# How do we rationalize ionization energies?

May 6, 2017

You speak of ionization potentials:.........

#### Explanation:

And given the definition of ionization energy:

$M \left(g\right) + {\Delta}_{1} \rightarrow {M}^{+} \left(g\right) + {e}^{-}$

${M}^{+} \left(g\right) + {\Delta}_{2} \rightarrow {M}^{2 +} \left(g\right) + {e}^{-}$

${M}^{2 +} \left(g\right) + {\Delta}_{3} \rightarrow {M}^{3 +} \left(g\right) + {e}^{-}$

From purely electrostatic grounds, would we would not expect that ${\Delta}_{3} \text{>>} {\Delta}_{2} > {\Delta}_{1}$? We should have to expend more energy to remove an electron from a doubly-positively charged system, than a from a NEUTRAL, or singly-positively charged system.

But these ionization energies ALSO reflect the electronic structure of the atom. Successive ionization enthalpies may require the removal of an electron from a non-valence shell, and thus the energy should be disproportionately high. The third ionization energy of magnesium, (say), requires the removal of an INNER, non-valence shell electron.

As chemists, as physical scientists, we should examine the data.

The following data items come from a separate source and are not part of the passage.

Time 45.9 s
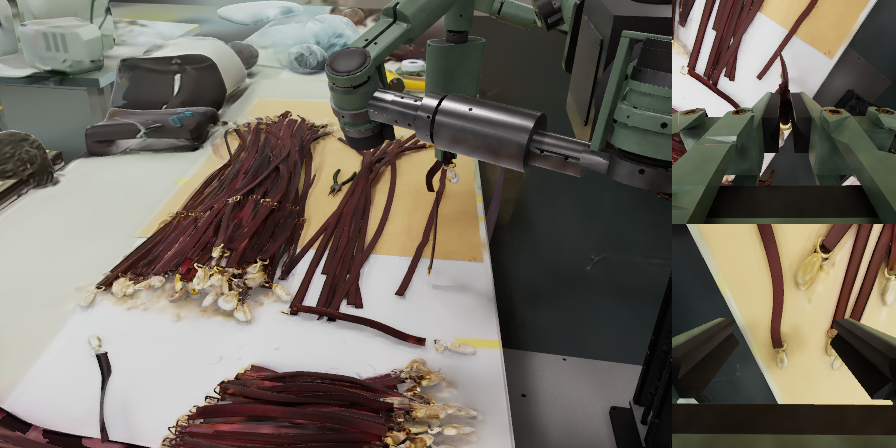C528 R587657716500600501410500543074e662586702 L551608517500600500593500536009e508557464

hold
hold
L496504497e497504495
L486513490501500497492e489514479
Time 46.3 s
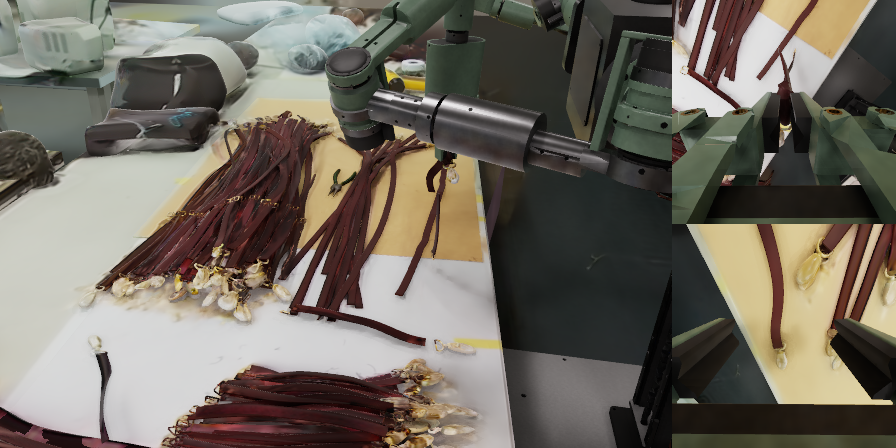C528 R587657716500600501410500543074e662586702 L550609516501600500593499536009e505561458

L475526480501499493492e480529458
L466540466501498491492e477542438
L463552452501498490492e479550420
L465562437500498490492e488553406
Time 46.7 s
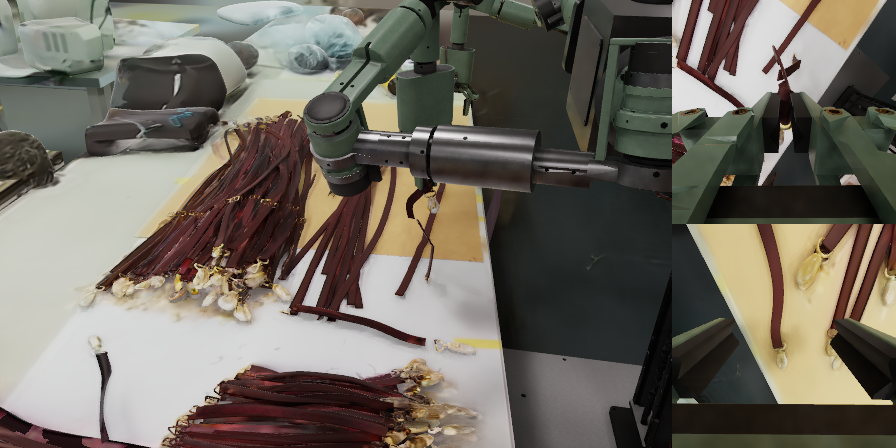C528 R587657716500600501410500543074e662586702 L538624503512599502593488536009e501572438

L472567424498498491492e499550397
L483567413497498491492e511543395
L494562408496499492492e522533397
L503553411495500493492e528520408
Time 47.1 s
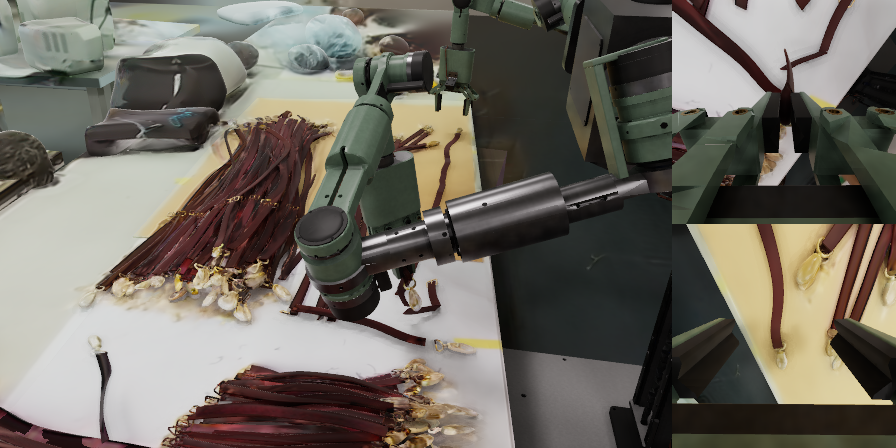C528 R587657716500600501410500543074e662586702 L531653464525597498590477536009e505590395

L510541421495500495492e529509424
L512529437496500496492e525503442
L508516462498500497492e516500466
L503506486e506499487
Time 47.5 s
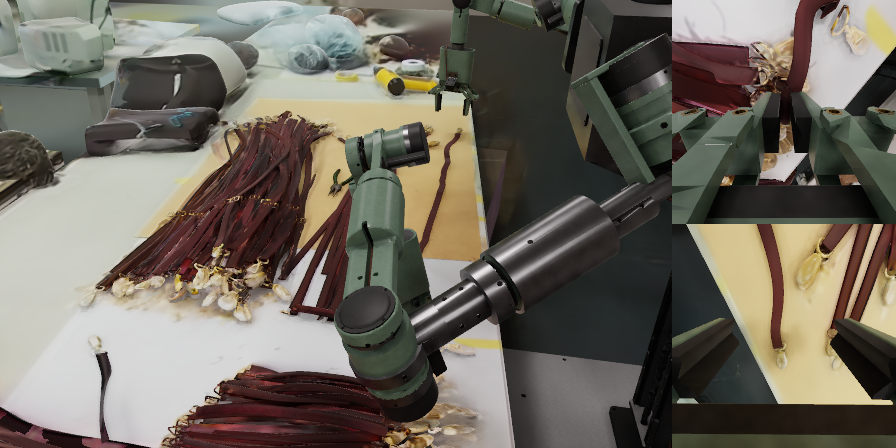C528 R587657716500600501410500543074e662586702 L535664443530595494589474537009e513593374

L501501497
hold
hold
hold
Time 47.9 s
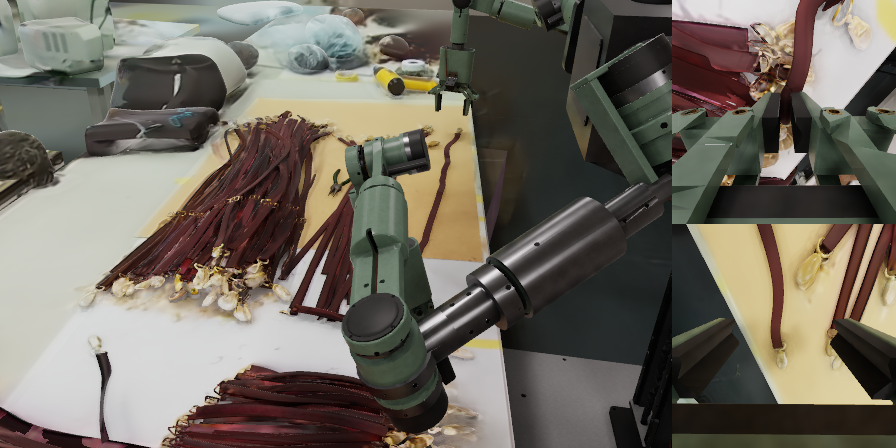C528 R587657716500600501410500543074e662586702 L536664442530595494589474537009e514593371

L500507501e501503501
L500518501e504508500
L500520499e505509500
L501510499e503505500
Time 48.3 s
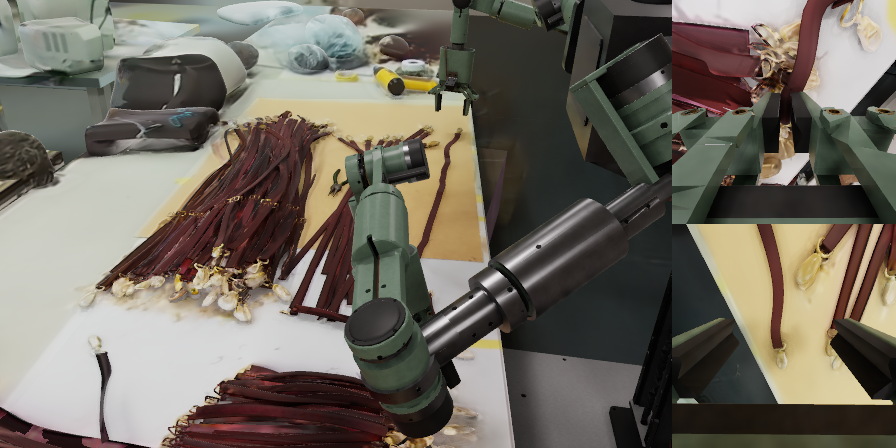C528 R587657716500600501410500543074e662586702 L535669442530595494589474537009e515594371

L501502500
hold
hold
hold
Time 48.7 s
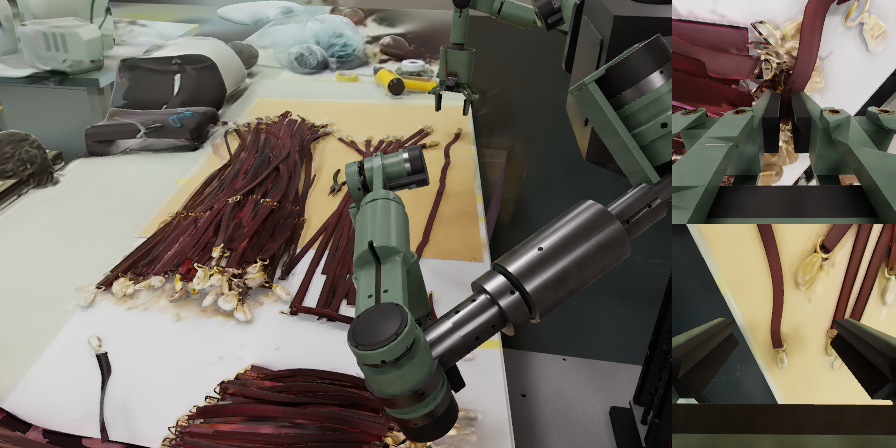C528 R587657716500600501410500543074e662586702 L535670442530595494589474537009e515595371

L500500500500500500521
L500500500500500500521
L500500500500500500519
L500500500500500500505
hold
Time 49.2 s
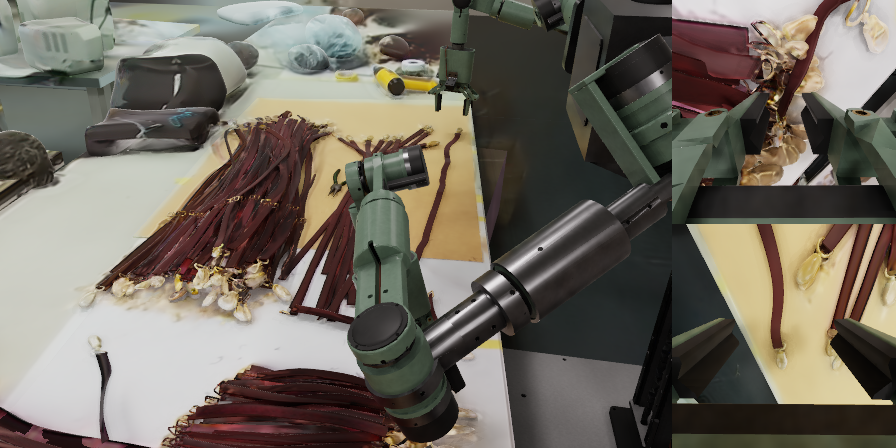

Why is the second ionization energy of sodium metal so disproportionately high? Why is the third ionization energy of magnesium metal so disproportionately high? And the yellow hatchings fairly dramatically represent the EXTRA energy required for ionization of an inner shell, non-valence electron. Of course, our understanding and conceptualization of electronic structure draws from these data.